Two days after Potsdam, at a session of parliament held in the Kroll Opera House, which was standing in for the damaged Reichstag, Hitler struck his first serious official blow against democratic freedom. The Communists had been banned soon after the elections of 5 March, and could do nothing to oppose it. The opera house was filled with SS and SA men, the swastika flag — at that time only the Party flag, not yet the National flag — dominated the auditorium. The atmosphere was that of a Nazi mass meeting, not a parliamentary session. The subject under debate was the Enabling Act, which, if passed, would give Hitler complete power in the question of making laws. He was still within the law — just. Rule by decree was permissible under Article 48 of the Weimar Constitution in times of national emergency and for a limited number of years.
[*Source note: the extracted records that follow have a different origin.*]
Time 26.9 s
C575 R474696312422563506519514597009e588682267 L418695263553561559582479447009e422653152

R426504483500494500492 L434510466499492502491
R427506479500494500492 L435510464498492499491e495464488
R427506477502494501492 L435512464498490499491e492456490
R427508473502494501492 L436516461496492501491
In fact, the Nazi government even bothered to renew the Enabling Act twice during its lifetime, although effectively, once passed, it had served its purpose and Hitler treated its true legal sense with as little respect as he treated anything which had served its purpose. Only seven laws were passed by the Reichstag during the twelve years of the Third Reich. In 1933 alone under the Enabling Act, Hitler issued 218 decrees. No one objected. Franz Gartner, the Minister of Justice, and not himself a Party member, expressed satisfaction when Göring stated that ‘justice and the will of the Führer are one and the same thing’. The
Juridical
Review
published in an editorial the view that ‘the Führer cannot work against the law, for he is the supreme lawgiver...’ Between 1933 and 1939 the ordinary courts sentenced 225,000 people to a total of 600,000 years’ imprisonment for political offences. Between 1933 and 1945 three million Germans were held at one time or another in prison or in the concentration camps on political grounds, or for active Resistance.
[14]
Further comment is superfluous.

Of the other parties still with a notional say in the Reichstag, only the Social Democrats raised their voice against the Enabling Act. Loudly supported by his followers, and just as loudly shouted down by the Nazis, the stocky moustachioed figure of Otto Wels, the SPD leader, spoke strongly and eloquently:

No Enabling Act gives you the power to destroy ideas which are invincible and everlasting. You yourselves [the Nazis] have demonstrated your recognition of the principles of Socialism...Social Democracy will not be beaten by persecution, but draw new strength from it. We greet those of our colleagues who have already been persecuted and oppressed. We salute our friends in the Reich. Your steadfastness and loyalty deserve our admiration. Your courage and your unshakeable confidence [National Socialist laughter; Social Democrat cheers] guarantee a brighter future.